Outra perspectiva de trabalho converge com a atuação dos juízes na busca pelas provas, porém, diferente dos mesmos, não consiste em um julgamento preocupado apenas com os acontecimentos que poderiam vir a trazer consequências individuais ao “réu”. As situações não são analisadas a fim de trazer explicações convincentes para um dado acontecimento, não se limitando a apenas um indivíduo, nem estabelecendo sentenças:

Juízes e historiadores se associam pela preocupação com a definição dos fatos, no sentido mais amplo do termo, incluindo tudo o que se inscreve, de alguma forma, na realidade: até as opiniões que influem nos mercados financeiros (para os juízes), até os mitos e as lendas (para os historiadores) e assim por diante. Juízes e historiadores estão vinculados pela busca das provas. A essa dupla convergência corresponde uma divergência em dois pontos fundamentais. Os juízes dão sentenças, os historiadores não; os juízes se ocupam apenas de eventos que implicam responsabilidades individuais, os historiadores não conhecem essa limitação. (GINZBURG, 2002, p.62).

O citado e conhecido historiador influenciado pela Antropologia, refletiu a partir da História Cultural, preocupando-se com as perspectivas acerca do coletivo, de maneira diferenciada, que não se restringisse às particularidades de um grupo. Assim, abordou a Cultura Popular evidenciando os protagonismos em suas crenças, atitudes e comportamentos em um tempo e momento histórico.

O conceito “circularidade cultural” utilizado por Ginzburg, colocou em questão a ideia de uma cultura engessada ou de assimilação cultural unilateral, tão discutida nos séculos XIX e XX por antropólogos e historiadores. E ainda na atualidade no imaginário da sociedade, principalmente, quando se trata dos índios no Nordeste. Esse conceito prevê o dinamismo entre as culturas, quando evidencia as relações de trocas de aspectos culturais, desarticulando ideais de uma hegemonia cultural. Entendendo assim, a necessidade de o historiador pesquisar alargando seu arcabouço teórico, objetivando a interpretação de códigos, sem desconsiderar os processos históricos.

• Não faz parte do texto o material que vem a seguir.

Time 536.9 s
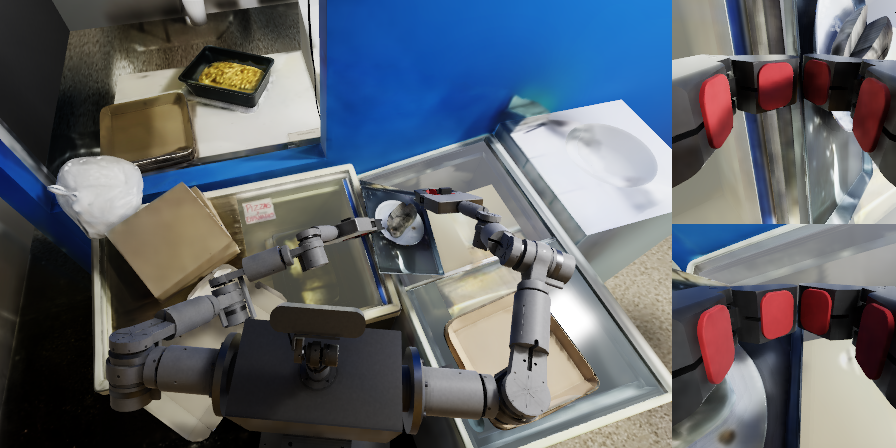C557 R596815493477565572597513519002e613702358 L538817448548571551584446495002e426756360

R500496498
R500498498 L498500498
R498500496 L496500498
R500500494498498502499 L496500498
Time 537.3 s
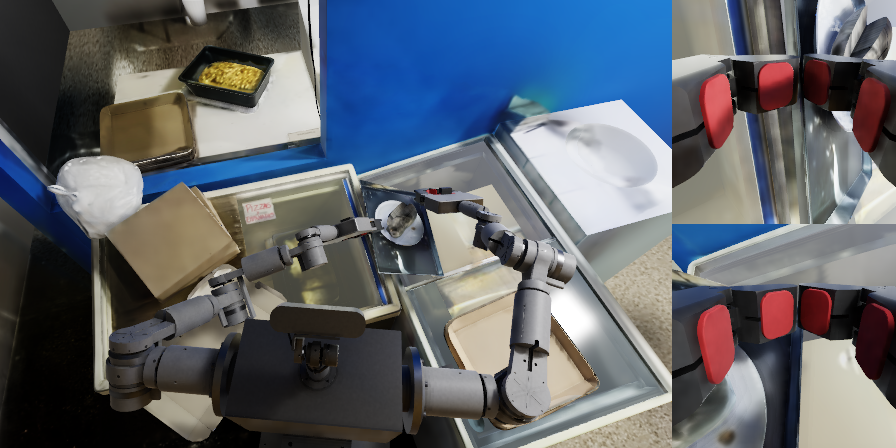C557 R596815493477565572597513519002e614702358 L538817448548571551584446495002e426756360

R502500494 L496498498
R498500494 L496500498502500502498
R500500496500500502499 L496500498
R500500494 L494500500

Os conceitos de memória individual e memória coletiva (HALBWACHS, 2003), favorecem a compreensão das narrativas dos povos indígenas acerca de sua história, quando o autor afirmou que toda lembrança é construída em uma coletividade, partindo do pressuposto

66 que a memória individual é intimamente relacionada com a memória coletiva, tornando-se dependente dela.

Dessa forma, “A lembrança é em larga medida uma reconstrução do passado com a ajuda de dados emprestados do presente, e, além disso, preparada por outras reconstruções feitas em épocas anteriores e de onde a imagem de outrora manifestou-se já bem alterada” (HALBWACHS, 2003, p. 75-76). Logo, a partir dessas memórias fundamentadas em vivências, esse espaço construído serve de referências, também, para reconstrução de um passado por meio das percepções dos membros do grupo. Deste modo, para registrar essas memórias no efetivo conhecimento dos processos que desencadearam as emergências étnicas, traz-se a luz imagens, que não são importantes pelo ineditismo, mas pela análise diferenciada de situações, alcançadas por meio das narrativas orais, combinadas com a análise de lembranças pessoais e a documentação analisada.

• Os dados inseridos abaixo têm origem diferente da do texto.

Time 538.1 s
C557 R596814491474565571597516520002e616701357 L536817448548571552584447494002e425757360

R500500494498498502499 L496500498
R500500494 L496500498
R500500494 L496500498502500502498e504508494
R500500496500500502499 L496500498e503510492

Sobre as relações entre os índios e o SPI, é preciso considerar as relações sociais que determinaram os seus termos e seu modo de operação. Deste modo, é necessário discutir maneiras de explicitar a combinação de operações que compõem uma cultura e as lógicas que movem os fazeres acionados pelos cotidianos, reconhecendo os discursos táticos envolvidos nas relações.

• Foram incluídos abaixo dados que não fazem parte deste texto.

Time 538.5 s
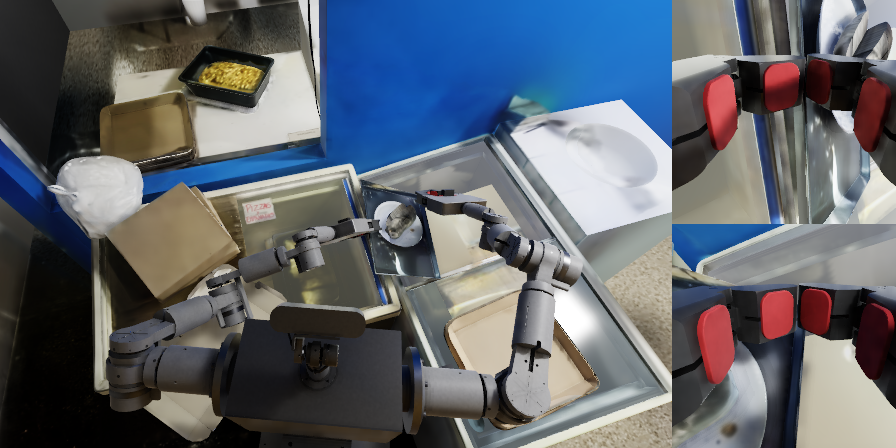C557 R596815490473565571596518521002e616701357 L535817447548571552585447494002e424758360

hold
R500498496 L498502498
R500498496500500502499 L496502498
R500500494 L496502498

A partir da introdução e análises das narrativas orais, bastante exploradas em outras áreas das Ciências Sociais, são indiscutivelmente experiências vivenciadas (ALBERTI, 2004). Assim, torna-se possível perpetrar uma redefinição nas práticas e métodos da pesquisa, extrapolando as limitações do Positivismo, rompendo o silêncio de uma história estatal elitizada. Os arquivos orais proporcionaram uma aproximação com os antes excluídos da História, os ditos dominados, percebidos pela História Oral, também, enquanto sujeitos da/na História.